Вообще Программа — святой долг тех россиян, которые чисто игрой исторической судьбы оказались у себя дома, а не за пределами Российской Федерации. Границы с другими республиками могли пройти как угодно. Тот же Хрущев мог подарить Украине не только русский Крым, но Краснодарский, Ставропольский края. Наши не столь уж давние лидеры были, как показало время, начисто лишены исторического предвидения. Сегодня же мы должны принять всех желающих переехать в Россию людей русской культуры, русского языка. Программа нацелена на это.
В 90-е годы прошлого века, когда у нас была полная разруха и когда абсолютно антигосударственное государство Ельцина довело страну до ручки, вопрос о возвращении соотечественников было смешно поднимать. А теперь, когда имеем огромные золотовалютные резервы, огромный, назовем по-старому, стабилизационный фонд (он ведь сейчас разделен на два фонда), значительную часть этих средств нужно направить на привлечение и переселение соотечественников. Это наш исторический долг, потому что пока мы оказались разделенным народом.
— В Программе много нюансов, многое разными территориями нашей страны решается по-разному. Это естественно. Но судя по сообщениям средств массовой информации, власти разного уровня допускают немало произвола или просто головотяпства…
— Переселяющимся людям необходимо помогать, ведь в странах, откуда они уезжают, им приходится оставлять практически все нажитое за годы, а то и за десятилетия, за всю жизнь.
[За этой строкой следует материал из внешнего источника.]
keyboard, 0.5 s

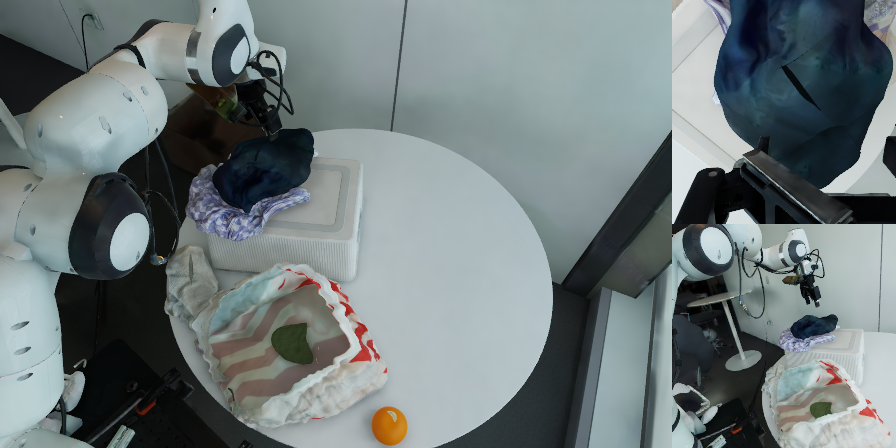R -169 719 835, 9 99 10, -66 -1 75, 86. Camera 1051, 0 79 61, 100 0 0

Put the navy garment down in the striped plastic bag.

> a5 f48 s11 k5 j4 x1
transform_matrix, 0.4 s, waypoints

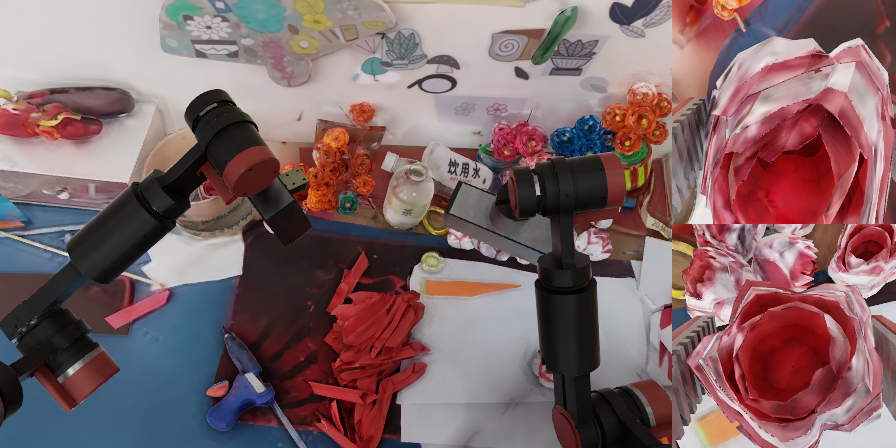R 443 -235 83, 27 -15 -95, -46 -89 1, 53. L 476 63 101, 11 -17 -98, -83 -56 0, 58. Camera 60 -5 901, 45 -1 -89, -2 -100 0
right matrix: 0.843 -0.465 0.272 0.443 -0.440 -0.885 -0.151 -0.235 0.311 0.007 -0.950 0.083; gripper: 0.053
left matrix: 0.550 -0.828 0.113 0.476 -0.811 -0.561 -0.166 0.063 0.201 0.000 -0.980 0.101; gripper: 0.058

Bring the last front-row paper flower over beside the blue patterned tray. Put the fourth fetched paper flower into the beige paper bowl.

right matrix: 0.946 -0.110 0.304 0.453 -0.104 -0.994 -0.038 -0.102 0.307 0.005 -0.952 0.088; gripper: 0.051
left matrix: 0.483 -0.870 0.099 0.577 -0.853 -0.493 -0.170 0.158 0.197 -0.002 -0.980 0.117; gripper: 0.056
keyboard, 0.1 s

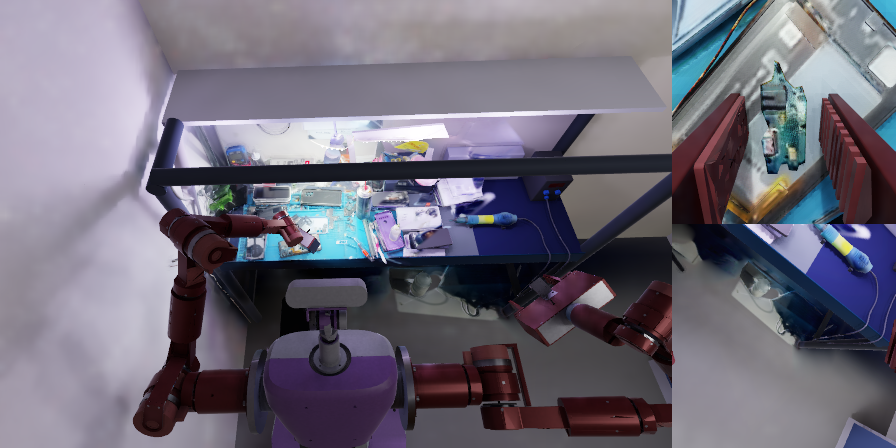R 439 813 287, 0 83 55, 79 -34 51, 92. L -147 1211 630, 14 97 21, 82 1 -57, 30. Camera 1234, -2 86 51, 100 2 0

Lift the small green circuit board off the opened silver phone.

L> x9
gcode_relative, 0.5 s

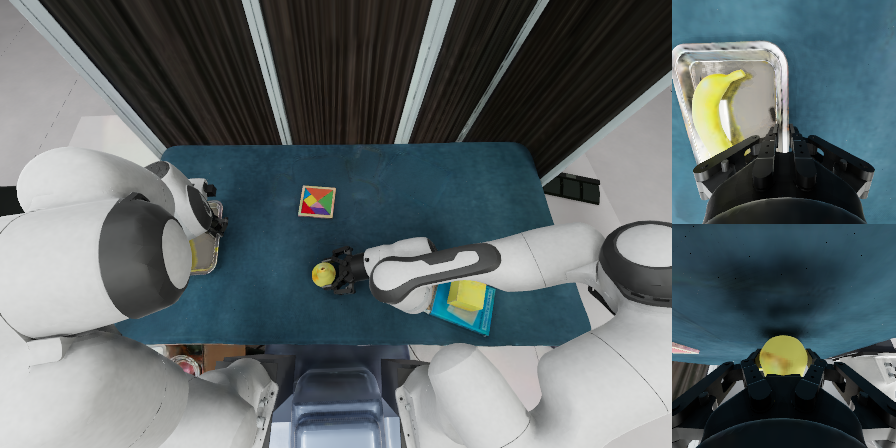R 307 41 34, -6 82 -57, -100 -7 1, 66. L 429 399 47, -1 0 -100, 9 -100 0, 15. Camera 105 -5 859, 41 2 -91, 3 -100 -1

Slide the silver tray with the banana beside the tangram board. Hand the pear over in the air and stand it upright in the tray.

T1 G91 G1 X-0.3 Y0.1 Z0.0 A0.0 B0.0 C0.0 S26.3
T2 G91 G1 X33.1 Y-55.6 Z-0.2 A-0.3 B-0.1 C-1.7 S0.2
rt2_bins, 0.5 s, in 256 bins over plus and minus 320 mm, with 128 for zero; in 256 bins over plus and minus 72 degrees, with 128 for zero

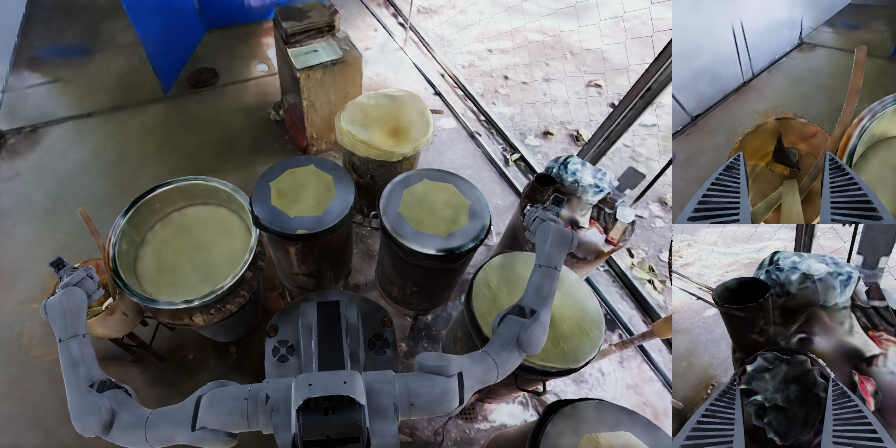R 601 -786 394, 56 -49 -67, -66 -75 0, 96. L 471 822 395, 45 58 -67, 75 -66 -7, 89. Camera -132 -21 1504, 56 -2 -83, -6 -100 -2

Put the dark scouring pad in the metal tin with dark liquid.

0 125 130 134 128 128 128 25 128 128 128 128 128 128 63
В такие они там поставлены условия. И здесь на первых порах у них нет ни знакомых, ни друзей, ни связей, ни защиты, они оказываются «в подвешенном состоянии». А чиновников, которые долго держат их в таком состоянии, нужно наказывать, жестоко наказывать. Не должно быть никаких лазеек для «откусывания» средств, выделенных на переселение, для расходования их на другие нужды регионов, тем более для перекладывания их в собственный чиновничий карман.